The software industry has a name
for the consequences of short-termism: technical debt. The idea comes from writing code: if you prioritize short-term code fixes, or “hacks,” over long-term, well-designed code and processes, then you accumulate debt that will eventually have to be paid down by future code rewrites and refactors. Accumulating technical debt isn’t necessarily harmful—it can help projects move along faster in the short term—but it should be done as a conscientious observer, not as an unaware boiling frog.
If you have been involved in any small home repairs, you’re probably familiar with this model. When something small is broken, many people opt for a short-term fix today, DIY-style (or even duct-tape-style), because it is cheaper and faster. However, these “fixes,” which may not be up to building standards, may cost you in the long run. In particular, the item may need to be repaired again at greater cost, such as when you want to sell your home.

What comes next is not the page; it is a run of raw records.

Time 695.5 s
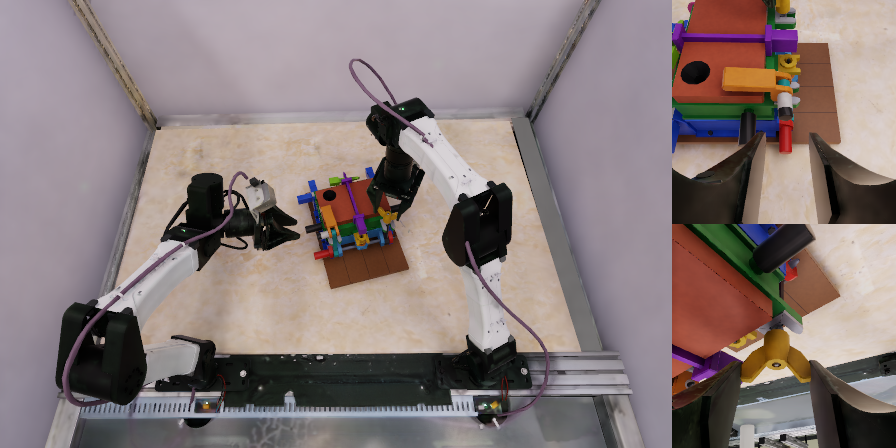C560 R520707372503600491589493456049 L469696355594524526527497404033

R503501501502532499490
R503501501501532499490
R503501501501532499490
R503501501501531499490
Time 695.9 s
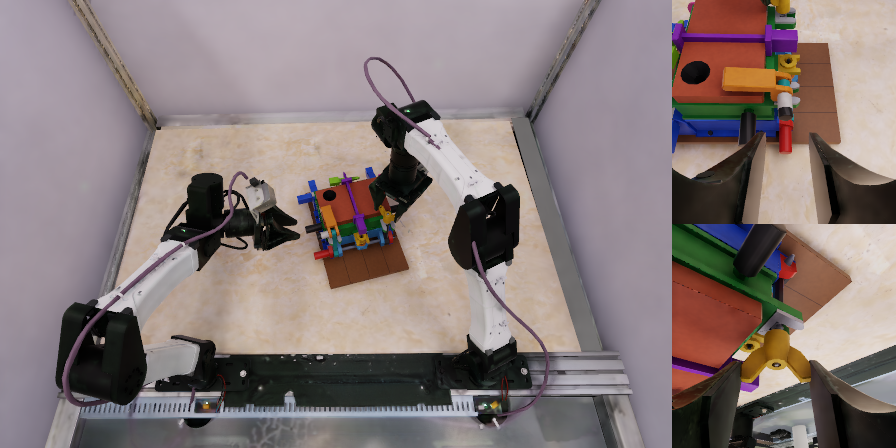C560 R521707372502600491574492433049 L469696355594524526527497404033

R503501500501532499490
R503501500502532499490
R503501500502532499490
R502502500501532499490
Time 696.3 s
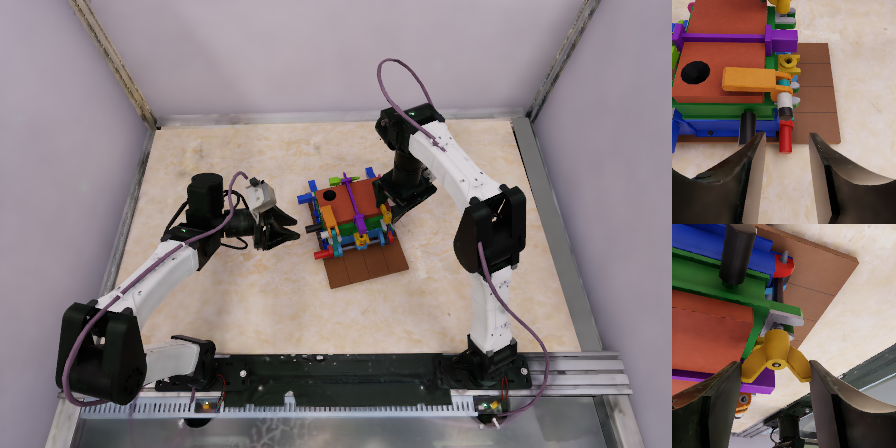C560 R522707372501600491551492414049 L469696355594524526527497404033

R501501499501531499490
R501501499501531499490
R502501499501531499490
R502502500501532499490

Startup culture has extended this concept to other forms of “debt”: Management debt is the failure to put long-term management team members or processes in place. Design debt means not having a cohesive product design language or brand style guide. Diversity debt refers to neglecting to make necessary hires to ensure a diverse team. This model can likewise be extended to any area to describe the unintended consequences of short-term thinking: relationship debt, diet debt, cleaning debt.
Technical Debt
Customer’s view
Developer’s view
In these scenarios, you need to keep up with your “payments” or else the debt can become overwhelming: the out-of-control messy house, the expanding waistline, or the deteriorating relationship. These outstanding debts impact your long-term flexibility. The general model for this impact comes from economics and is called path dependence, meaning that the set of decisions, or paths, available to you now is dependent on your past decisions.